We finished off the food and downed a few shots of living water, which gave me a nice buzz. And then we went outside. “Adios,” said Ginnie, giving me a hug. “I hope you find her, Jim. And I hope she’s worth it. You’re a good guy.”
“And you—I hope you have fun in Yuelsville,” I said. I’d grown quite fond of Ginnie’s street-wise looks and her quirky chatter. “I’ll miss you.”
“So come look me up.”
“I’m going to Earth.”
“Not forever,” said Ginnie, drawing out the final word in a raised pitch, as if it were a question. California uptalk. She stepped back from me and turned to Ira, taking a gruffer tone. “Yo, I’m gonna show you how to teleport.”
A minute later the two of them were gone. Meanwhile the border snail had inched a hundred feet up the wall of Flimsy. She seemed to have found a spot where she might settle down for bit. One of her ends was rooting into the wall, delving through its rubbery skin. The ten-meter Snaily had no hope of tunneling all the way through the hundred-meter wall, but nonetheless, she could seine for sprinkles.
I bid a brief farewell to Monin and Yerba.
“See if you can get us all invited to the castle,” Yerba urged Durkle. “Never mind what your father says. I’m sure the Duke needs more retainers.”
And then the boy and I teleported on our way. We found a substantial mound of jiva-delivered kessence slumped beside the Duke’s giant geranium, quite near the gall on its stalk that held Atum’s Lotus. The torn-off top of the gall had healed over, and there was still a little entrance hole near the top. That’s where I needed to go.
>
Remembering the former Earthmost Jiva’s attack on Atum’s Lotus, I turned to study her replacement, who was glowing like a sun nearby. I could tell that she was watching me. Fortunately, she didn’t seem inclined to attack. Maybe she was a little frightened.
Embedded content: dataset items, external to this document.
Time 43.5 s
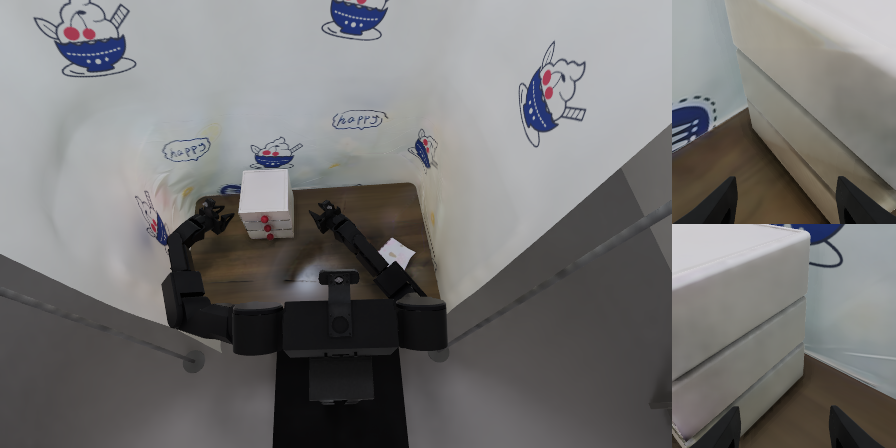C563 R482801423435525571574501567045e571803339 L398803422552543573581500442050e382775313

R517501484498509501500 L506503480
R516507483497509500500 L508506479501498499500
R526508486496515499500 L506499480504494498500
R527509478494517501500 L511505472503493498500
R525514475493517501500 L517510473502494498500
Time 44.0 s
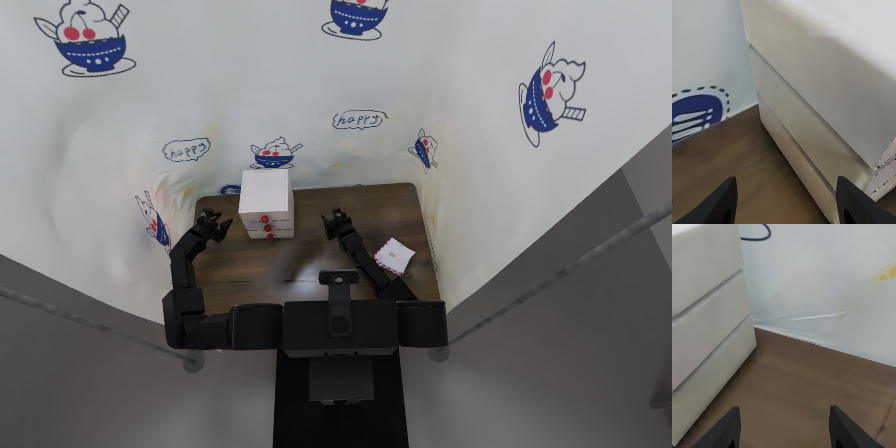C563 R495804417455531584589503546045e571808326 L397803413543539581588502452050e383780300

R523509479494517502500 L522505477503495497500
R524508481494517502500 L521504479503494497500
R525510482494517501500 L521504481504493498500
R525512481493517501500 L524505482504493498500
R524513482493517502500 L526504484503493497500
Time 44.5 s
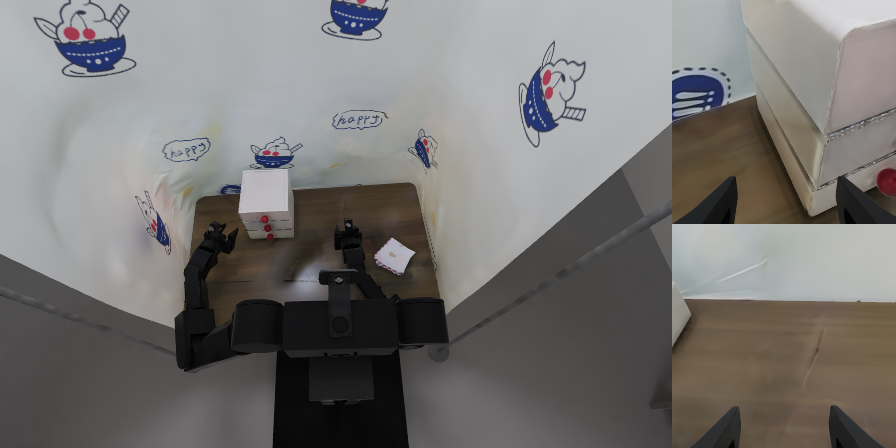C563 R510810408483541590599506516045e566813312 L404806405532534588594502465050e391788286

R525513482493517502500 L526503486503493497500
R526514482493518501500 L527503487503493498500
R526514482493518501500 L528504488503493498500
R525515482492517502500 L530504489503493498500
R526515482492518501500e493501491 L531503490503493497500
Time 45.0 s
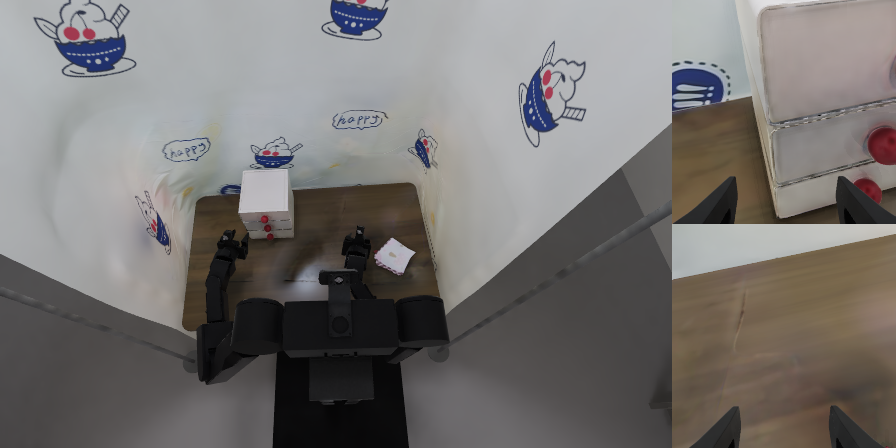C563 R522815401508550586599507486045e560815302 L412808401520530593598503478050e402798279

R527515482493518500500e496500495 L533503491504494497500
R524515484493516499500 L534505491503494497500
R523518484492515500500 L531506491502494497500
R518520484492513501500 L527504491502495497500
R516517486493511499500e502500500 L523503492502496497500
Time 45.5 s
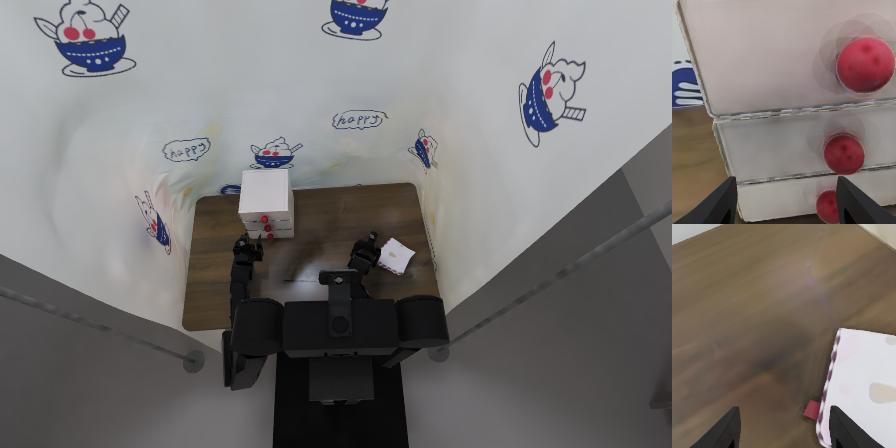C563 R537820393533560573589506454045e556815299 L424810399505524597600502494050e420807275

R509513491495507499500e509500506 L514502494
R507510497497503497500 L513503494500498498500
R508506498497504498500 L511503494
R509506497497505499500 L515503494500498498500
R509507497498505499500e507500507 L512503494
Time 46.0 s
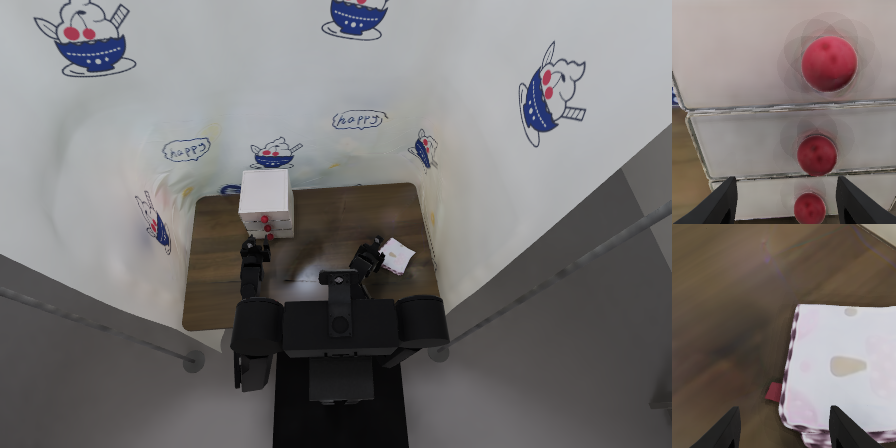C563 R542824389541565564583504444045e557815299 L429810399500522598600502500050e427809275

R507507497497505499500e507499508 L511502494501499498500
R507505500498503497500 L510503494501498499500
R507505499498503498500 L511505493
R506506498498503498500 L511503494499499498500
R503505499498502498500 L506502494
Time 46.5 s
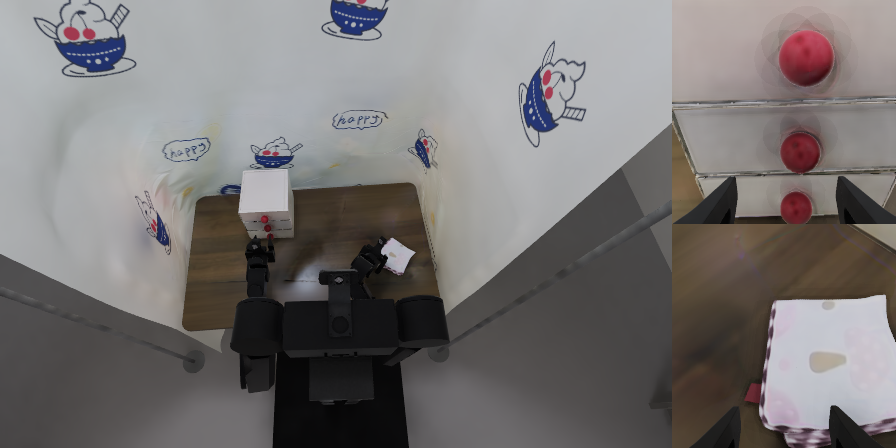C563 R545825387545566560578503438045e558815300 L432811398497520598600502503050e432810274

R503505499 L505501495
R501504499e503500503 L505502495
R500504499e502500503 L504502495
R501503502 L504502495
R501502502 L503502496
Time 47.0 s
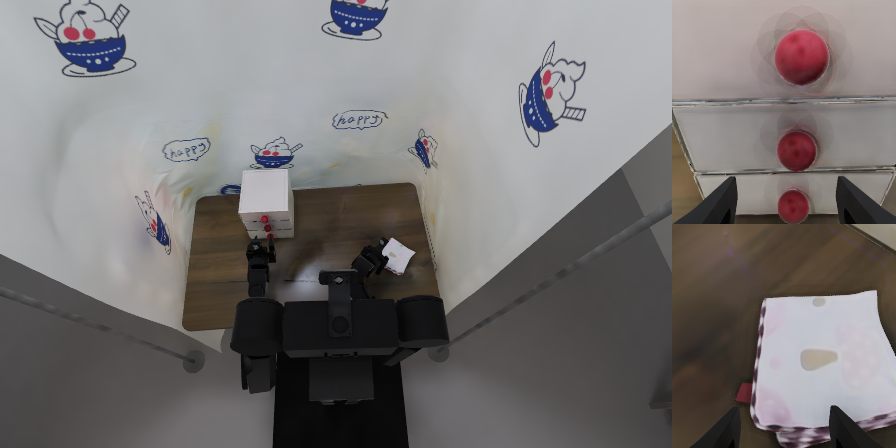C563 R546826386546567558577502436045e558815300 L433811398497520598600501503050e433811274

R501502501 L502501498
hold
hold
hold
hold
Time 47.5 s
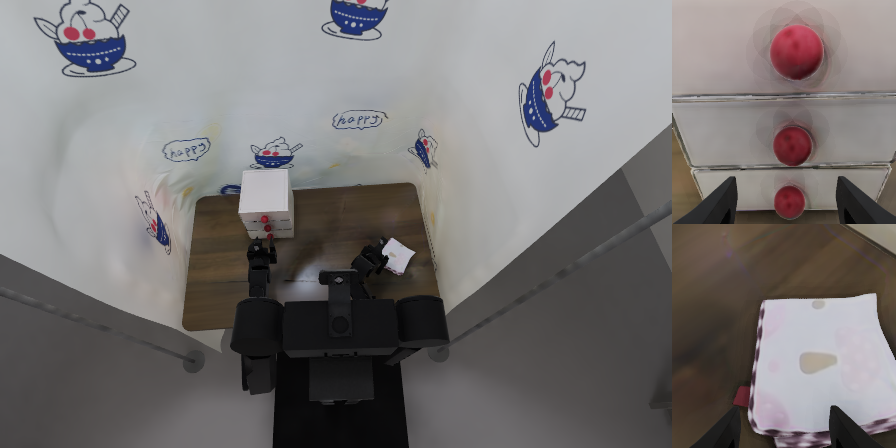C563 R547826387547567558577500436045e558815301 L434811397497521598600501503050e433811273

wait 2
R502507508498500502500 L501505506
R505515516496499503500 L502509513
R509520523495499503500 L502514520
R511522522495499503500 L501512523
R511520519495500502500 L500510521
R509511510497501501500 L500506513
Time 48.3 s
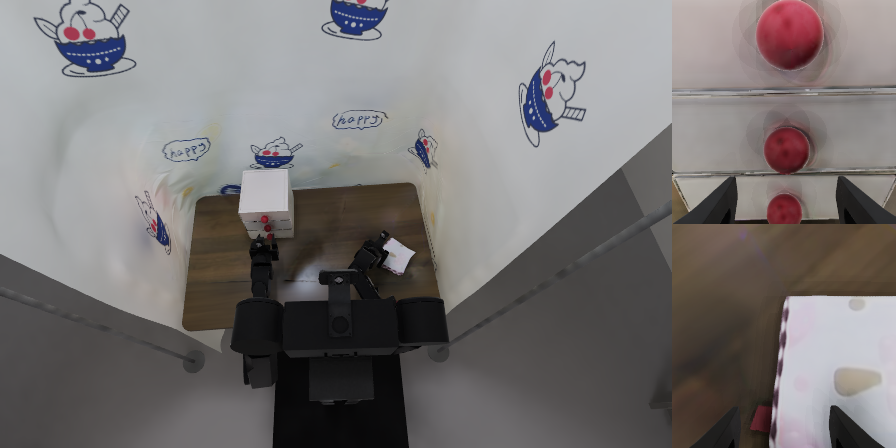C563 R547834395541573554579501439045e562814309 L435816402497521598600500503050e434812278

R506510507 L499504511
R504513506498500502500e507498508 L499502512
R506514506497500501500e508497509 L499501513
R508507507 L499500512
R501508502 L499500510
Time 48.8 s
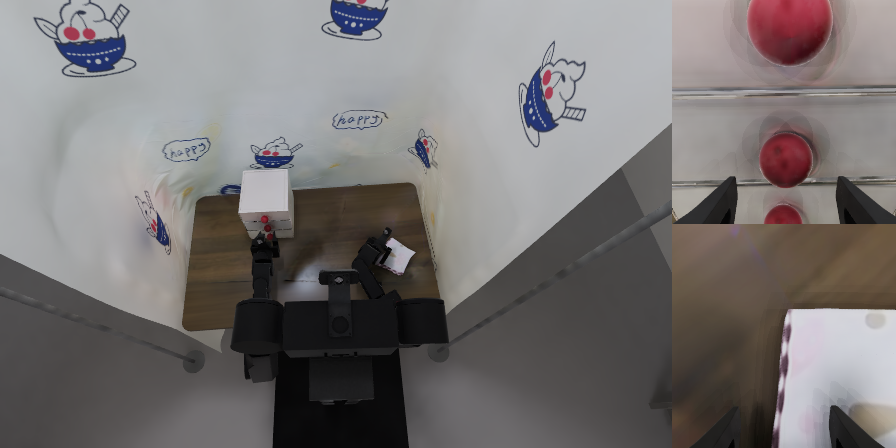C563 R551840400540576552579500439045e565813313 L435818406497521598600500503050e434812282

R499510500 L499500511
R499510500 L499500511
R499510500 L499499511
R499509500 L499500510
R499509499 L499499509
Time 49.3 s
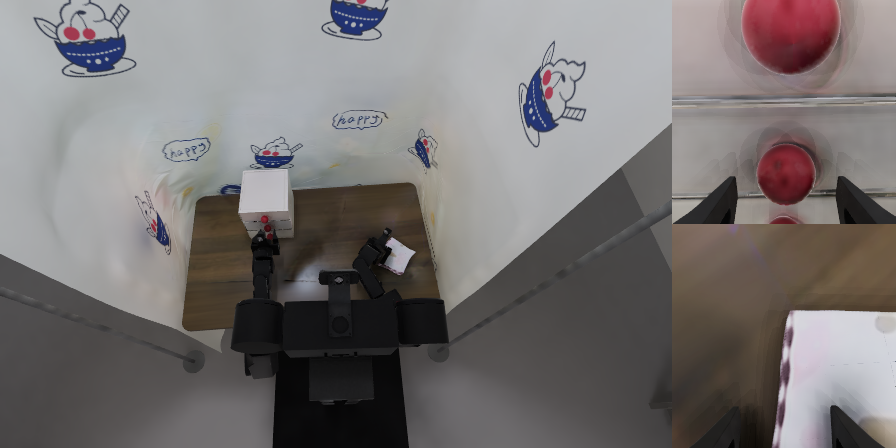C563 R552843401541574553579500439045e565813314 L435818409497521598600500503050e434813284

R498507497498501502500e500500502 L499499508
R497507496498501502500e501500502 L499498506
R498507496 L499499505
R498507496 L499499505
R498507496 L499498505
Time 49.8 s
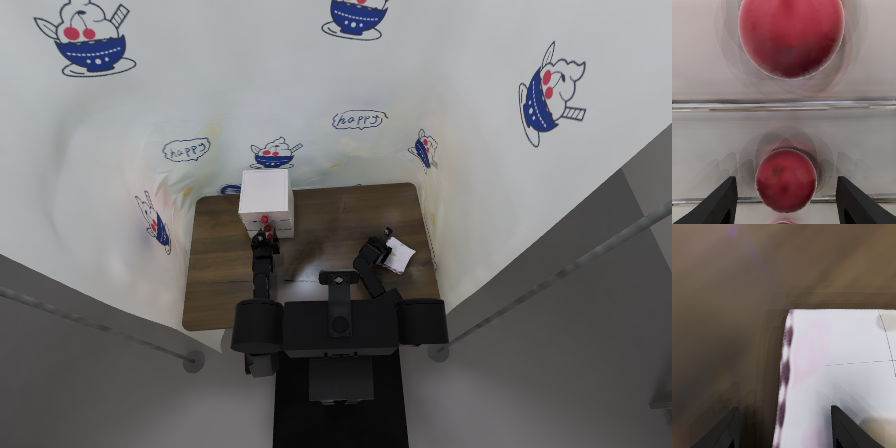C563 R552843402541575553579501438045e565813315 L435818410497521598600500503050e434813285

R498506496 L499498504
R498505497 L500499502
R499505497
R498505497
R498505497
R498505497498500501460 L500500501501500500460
After all, I’d killed the previous Earthmost Jiva with a yuelball.
The thuggish alien mini-blimp, Boss Blinks Bulber, was hovering over the faintly glowing heap of kessence, annoyingly blocking my path to the hole in the gall. The kessence was like pale-blue gelatin; it looked vaguely radioactive. Members of the Duke’s court were doing their best to haul off bits of it for themselves, and the Bulber was brushing them back by shooting sparks from his rear.
The sparks didn’t seem to be lethal, but they were definitely keeping the flims at bay. With his two dozen jiggly eyes, Boss Blinks didn’t miss much. All the while, his sleazy Bulber pals kept teleporting in and out, making off with great scoops of the kessence.
“Hi, Jim,” said a handsome flim man standing in the field near the geranium. “We met in the orgy room? I’m Sandy. I was flirting with Weena, but she wanted you.”
“Jim’s saucy,” piped Durkle.
“Yeah, yeah,” I said. I kind of recognized this Sandy guy, but I didn’t want to get into a big talk about Weena. “What’s up with the Bulbers?”
“The jivas pumped enough kessence to repay Boss Blinks, but he keeps saying we owe him even more. He says that he and the other Bulbers plan to eat our castle, too.”
I didn’t feel a great deal of loyalty to the Duke and Duchess—after all, they’d saddled me with that load of jiva eggs. But the Bulbers pissed me off. And Boss Blinks was in my way.
“What do you think?” I asked Durkle.
“Maybe I can pop that farty blimp,” said Durkle, swiping at the air with his two-foot-long sword.
“He’ll try and crisp you,” said Sandy. “You’ll want to thicken your hide.”